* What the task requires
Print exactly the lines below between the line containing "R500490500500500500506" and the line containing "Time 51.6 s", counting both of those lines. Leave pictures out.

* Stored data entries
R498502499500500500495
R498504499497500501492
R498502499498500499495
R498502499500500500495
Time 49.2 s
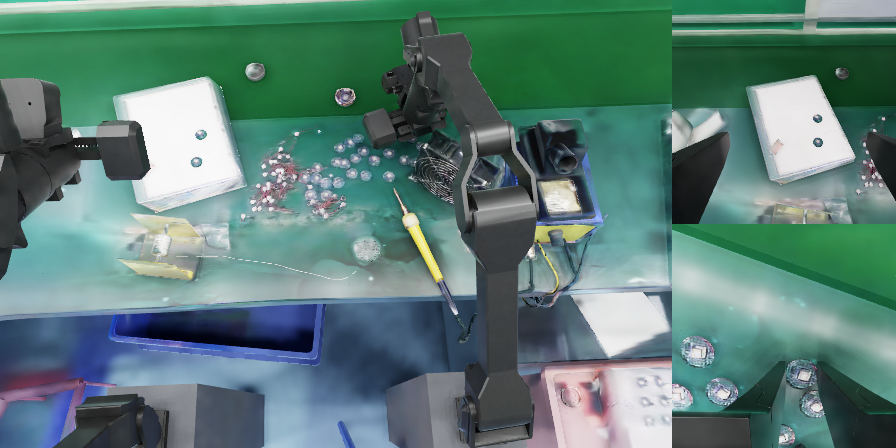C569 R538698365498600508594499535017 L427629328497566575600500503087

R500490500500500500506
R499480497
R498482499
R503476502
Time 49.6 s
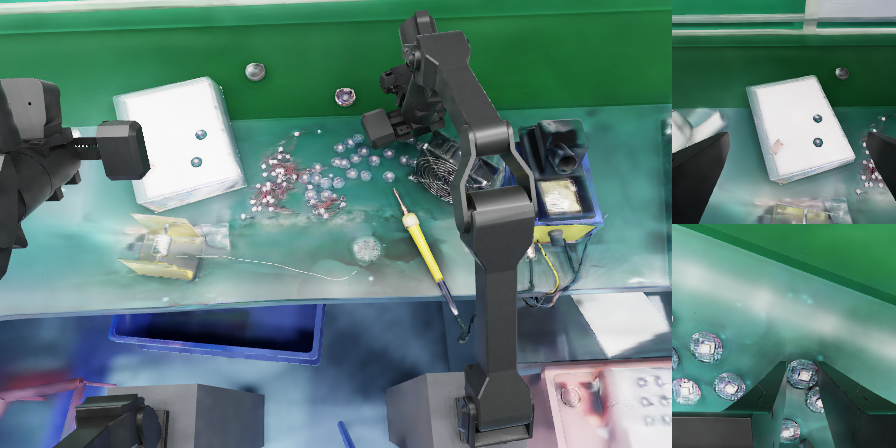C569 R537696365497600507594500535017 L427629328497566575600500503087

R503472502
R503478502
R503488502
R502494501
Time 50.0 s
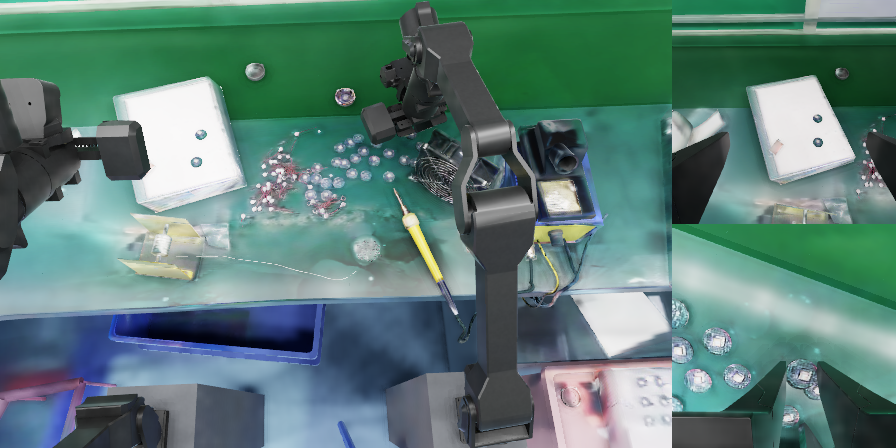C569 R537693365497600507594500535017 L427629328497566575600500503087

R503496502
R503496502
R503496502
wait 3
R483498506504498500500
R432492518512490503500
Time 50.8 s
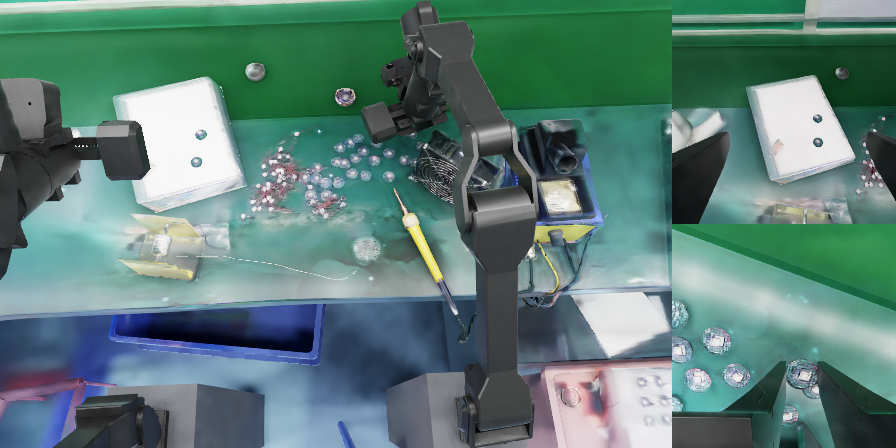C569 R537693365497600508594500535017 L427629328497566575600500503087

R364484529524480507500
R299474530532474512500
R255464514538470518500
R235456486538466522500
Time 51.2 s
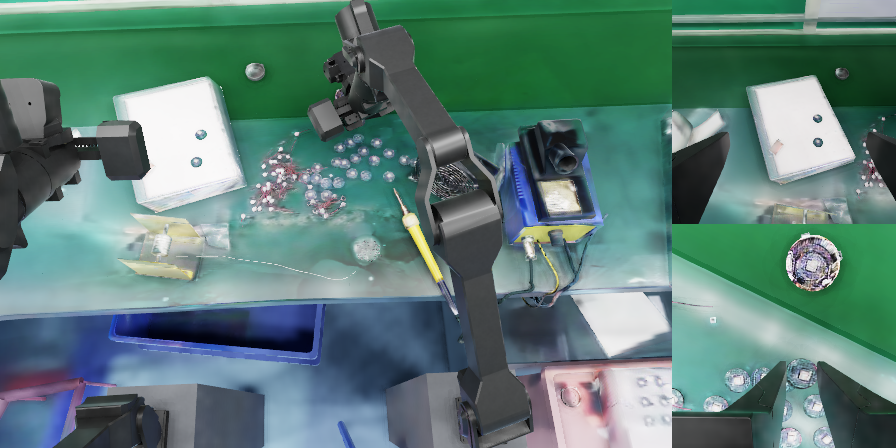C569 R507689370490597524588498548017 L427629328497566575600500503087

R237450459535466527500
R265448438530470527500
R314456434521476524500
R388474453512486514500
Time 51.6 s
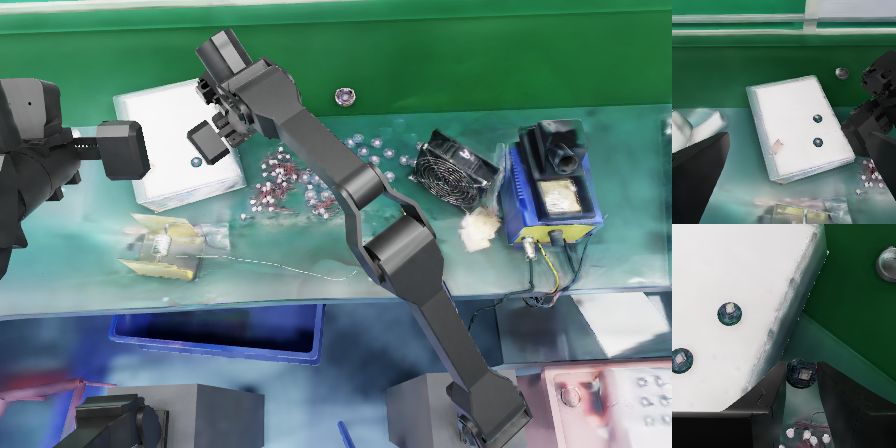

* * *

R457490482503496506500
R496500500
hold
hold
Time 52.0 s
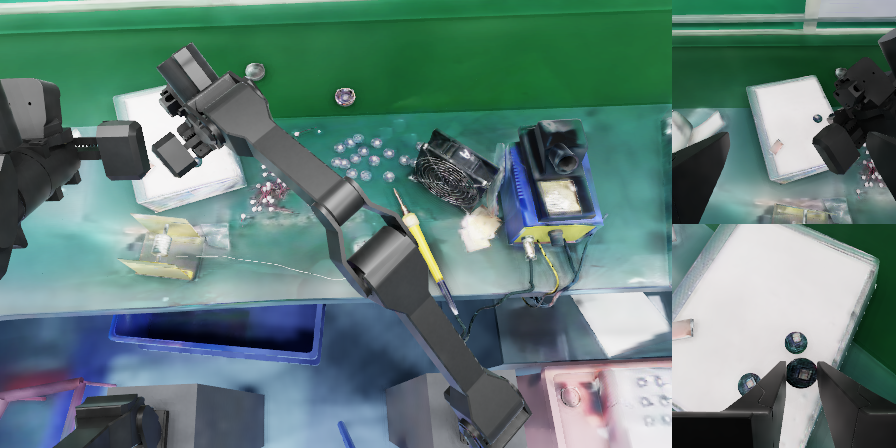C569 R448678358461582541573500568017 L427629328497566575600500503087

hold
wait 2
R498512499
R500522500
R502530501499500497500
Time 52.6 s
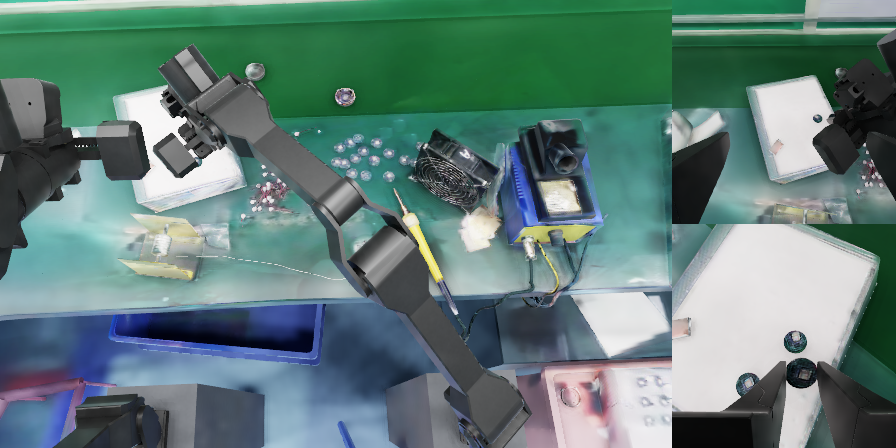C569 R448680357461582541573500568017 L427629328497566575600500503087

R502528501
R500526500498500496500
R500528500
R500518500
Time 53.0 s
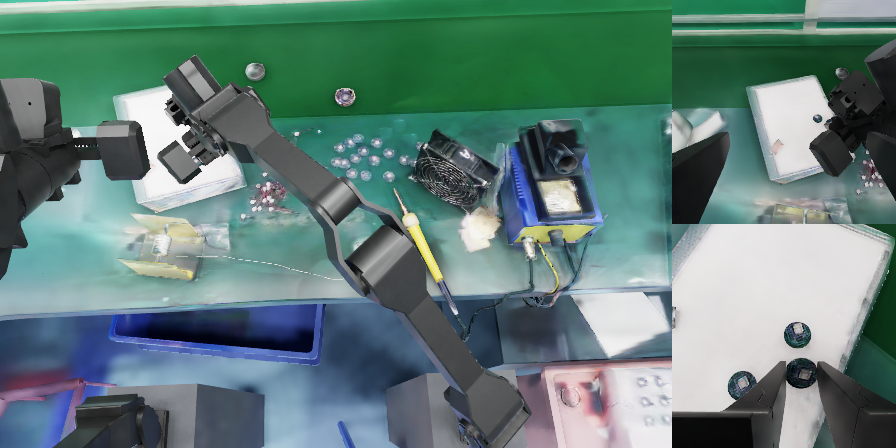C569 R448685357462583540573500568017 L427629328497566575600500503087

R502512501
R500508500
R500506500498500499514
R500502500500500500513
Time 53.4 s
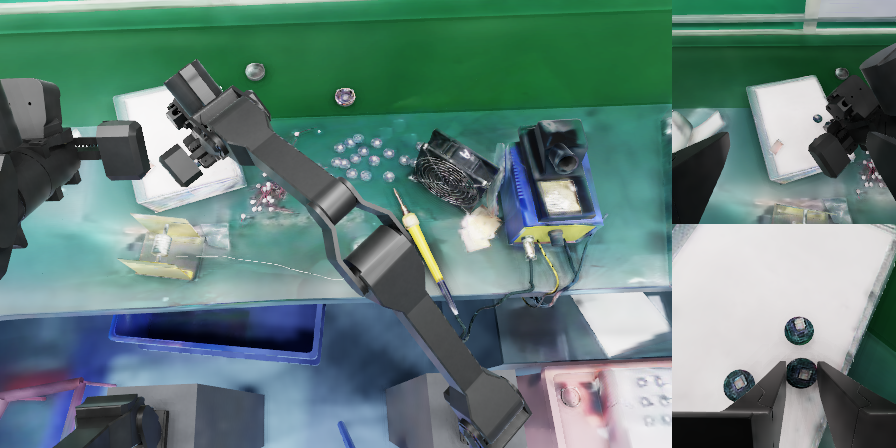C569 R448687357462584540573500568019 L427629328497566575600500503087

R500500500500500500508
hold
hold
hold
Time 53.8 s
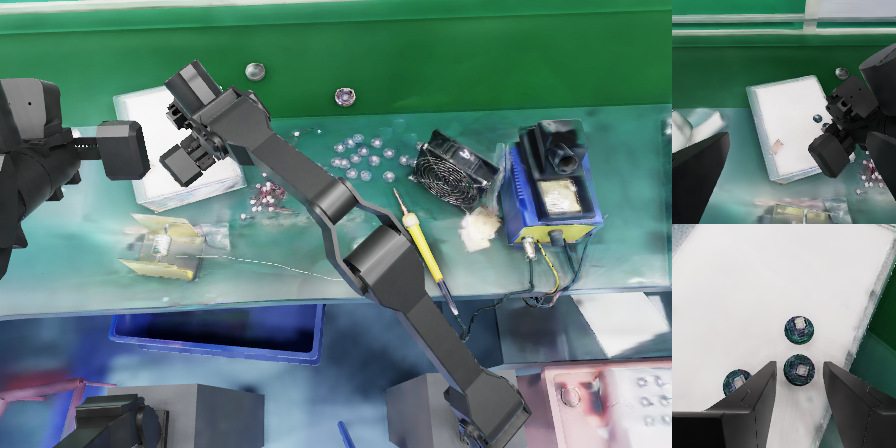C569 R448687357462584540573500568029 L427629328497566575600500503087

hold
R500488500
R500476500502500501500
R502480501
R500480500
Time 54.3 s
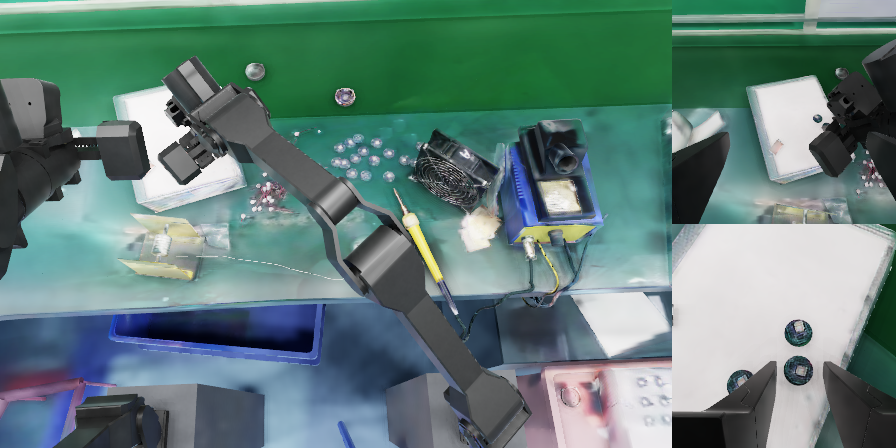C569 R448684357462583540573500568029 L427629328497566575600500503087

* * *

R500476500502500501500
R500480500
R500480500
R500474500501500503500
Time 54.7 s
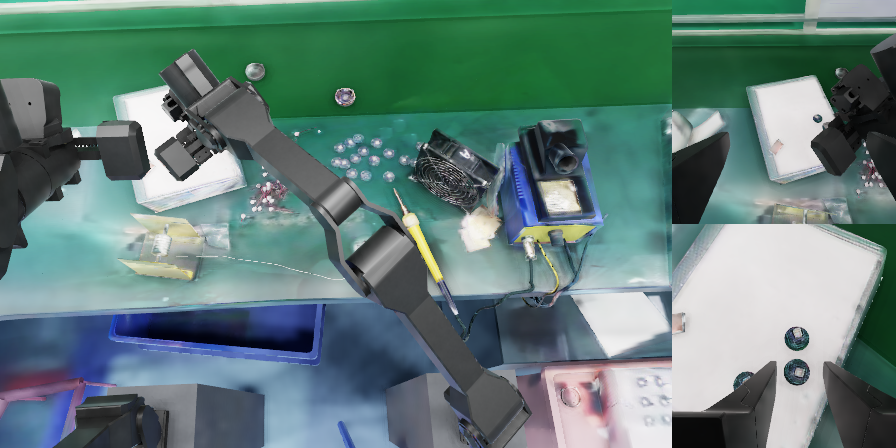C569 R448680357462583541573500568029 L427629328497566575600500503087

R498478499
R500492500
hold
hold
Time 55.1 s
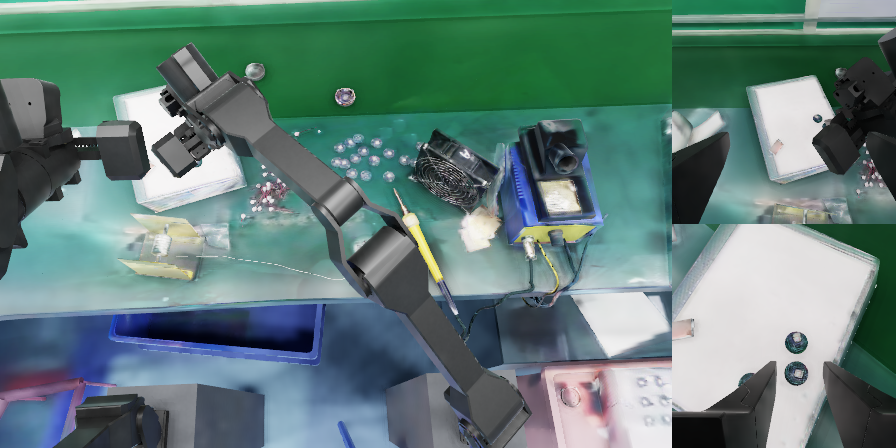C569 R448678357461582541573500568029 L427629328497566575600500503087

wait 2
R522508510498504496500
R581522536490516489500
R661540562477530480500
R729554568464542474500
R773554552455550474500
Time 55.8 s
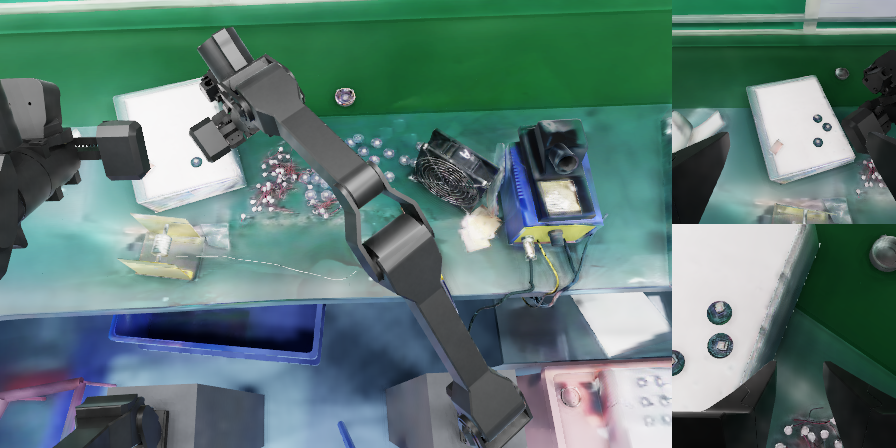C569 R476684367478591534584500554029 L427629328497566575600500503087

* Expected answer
R500490500500500500506
R499480497
R498482499
R503476502
Time 49.6 s
C569 R537696365497600507594500535017 L427629328497566575600500503087

R503472502
R503478502
R503488502
R502494501
Time 50.0 s
C569 R537693365497600507594500535017 L427629328497566575600500503087

R503496502
R503496502
R503496502
wait 3
R483498506504498500500
R432492518512490503500
Time 50.8 s
C569 R537693365497600508594500535017 L427629328497566575600500503087

R364484529524480507500
R299474530532474512500
R255464514538470518500
R235456486538466522500
Time 51.2 s
C569 R507689370490597524588498548017 L427629328497566575600500503087

R237450459535466527500
R265448438530470527500
R314456434521476524500
R388474453512486514500
Time 51.6 s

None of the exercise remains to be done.